Device-based permissions in a Windows Printing environment

We have a student lab that uses a single color printer and multiple print queues to handle color and b/w prints. We're also using pcounter for our auditing. We're moving off of Novell's NDPS system and onto Windows 2008, and I've hit a bit of a wall in this instance. The printing managers want to have a single printer in this lab (a Ricoh printer in this case) and have two separate print objects for color and b/w jobs, and charge separately for either.

This is not a simple thing. PCounter's color detection is not reliable in this instance so we can't use that to keep color jobs out of the b/w queue. What seems to work is if we put two different printers on the lab-stations with locked down drivers. This model worked well in the Novell environment as students would have to add the Novell Client to their laptops in order to print color jobs to the b/w queue, and we never found any who did that. A Windows printing environment changes all that since just about anything can print to Windows Print objects these days.

Our students will be able to use personal non-domained machines on the wireless network (and maybe the dorms) to map drives to the central file-servers, and presumably the central print-servers as well.

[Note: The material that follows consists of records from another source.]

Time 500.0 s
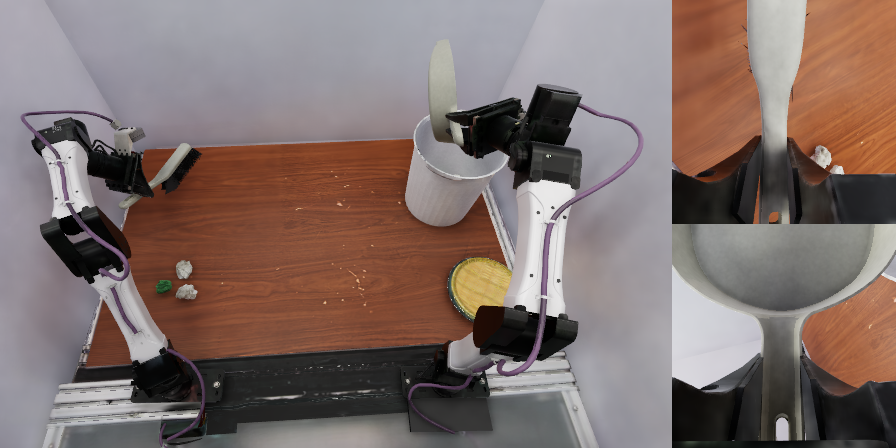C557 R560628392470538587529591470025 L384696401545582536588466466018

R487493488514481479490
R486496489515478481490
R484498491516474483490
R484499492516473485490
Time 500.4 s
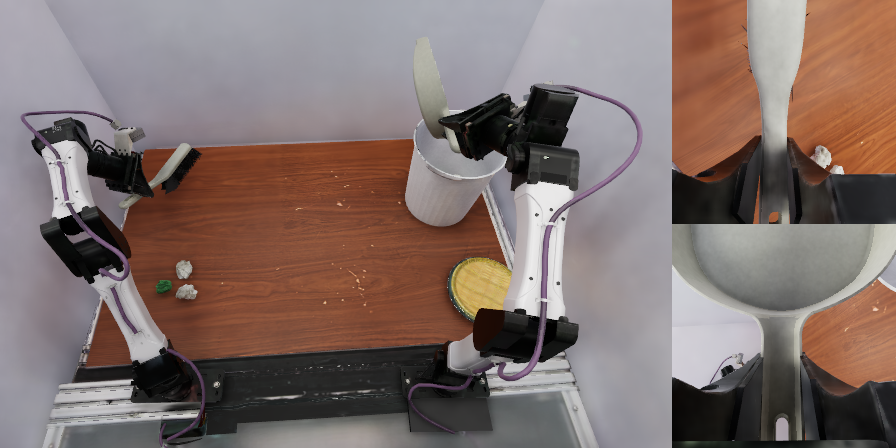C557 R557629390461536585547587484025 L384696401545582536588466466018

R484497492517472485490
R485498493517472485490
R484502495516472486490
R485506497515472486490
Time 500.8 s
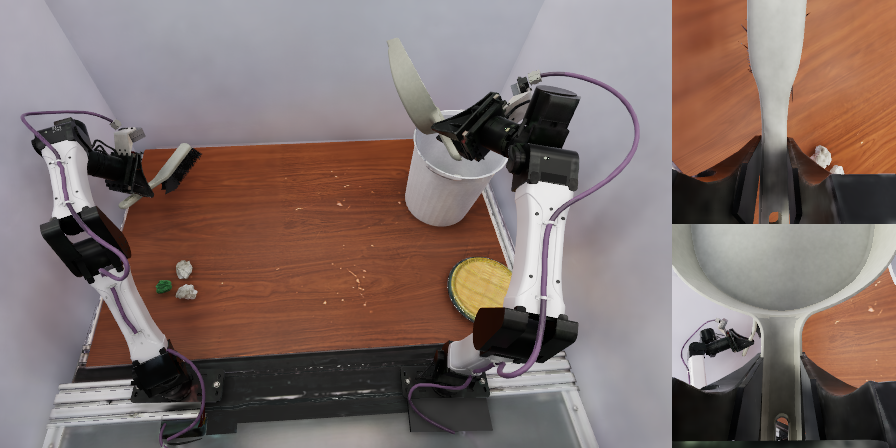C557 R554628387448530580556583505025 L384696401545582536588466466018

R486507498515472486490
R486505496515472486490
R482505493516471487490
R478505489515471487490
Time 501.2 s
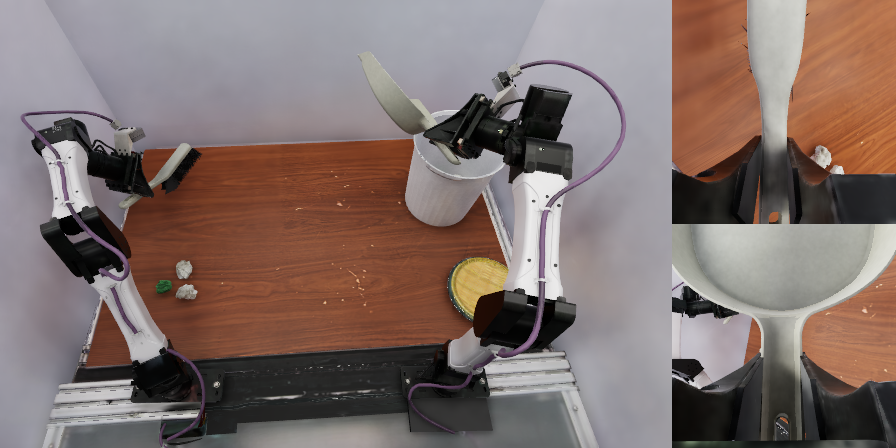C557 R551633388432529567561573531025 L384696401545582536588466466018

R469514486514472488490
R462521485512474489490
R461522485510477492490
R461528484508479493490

We have zero ways to manage these privately owned, non-domained laptops, so do not have any kind of driver-level control; especially for all those MacBooks running around. This is why driver-level solutions are not viable.

We have to allow the entire student body to print to these printers, but we'd really like it if the spooler would only accept jobs from specific work-stations as well. Does the Windows printing environment support a feature like that?

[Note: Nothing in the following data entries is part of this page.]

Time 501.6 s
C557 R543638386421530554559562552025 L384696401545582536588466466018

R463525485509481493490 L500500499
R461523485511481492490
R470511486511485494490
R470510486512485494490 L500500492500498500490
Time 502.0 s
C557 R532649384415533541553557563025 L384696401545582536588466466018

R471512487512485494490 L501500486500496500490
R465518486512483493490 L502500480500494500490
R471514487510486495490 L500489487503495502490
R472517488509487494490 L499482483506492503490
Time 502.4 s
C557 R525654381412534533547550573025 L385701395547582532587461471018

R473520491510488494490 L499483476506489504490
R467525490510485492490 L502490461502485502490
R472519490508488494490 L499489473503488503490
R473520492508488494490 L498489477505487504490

There is no functionality in the Windows Spooler Service to allow you to set permissions on print queues based on computer used to submit a print job-- only the user.

The only even halfway decent idea that I'm coming up with is to firewall the print server queuing for this printer such that only those computers permitted to submit print jobs can access TCP ports 139 and 445. That would be tedious to configure and could cause you to need more server computer instances to service different combinations of printer and permitted computers.

I thought about trying to hack Microsoft's Internet Printing Protocol (IPP) server, but that's a really long shot. It allows users to submit jobs through HTTP over IIS, which does have the ability to permit / deny requests based on source IP or DNS name. That's a long shot, thought.

I also thought about using a custom "front-end" process running, say, an HP "direct print" (TCP port 9100) server to authorize jobs based on submitting device. It could pick them up, authorize the job, and then submit it to the back-end Windows queue. The problem there is that per-user authentication and accounting would be lost.

I think you'd do well to buttoning-down your existing queue permissions and living with per-user security.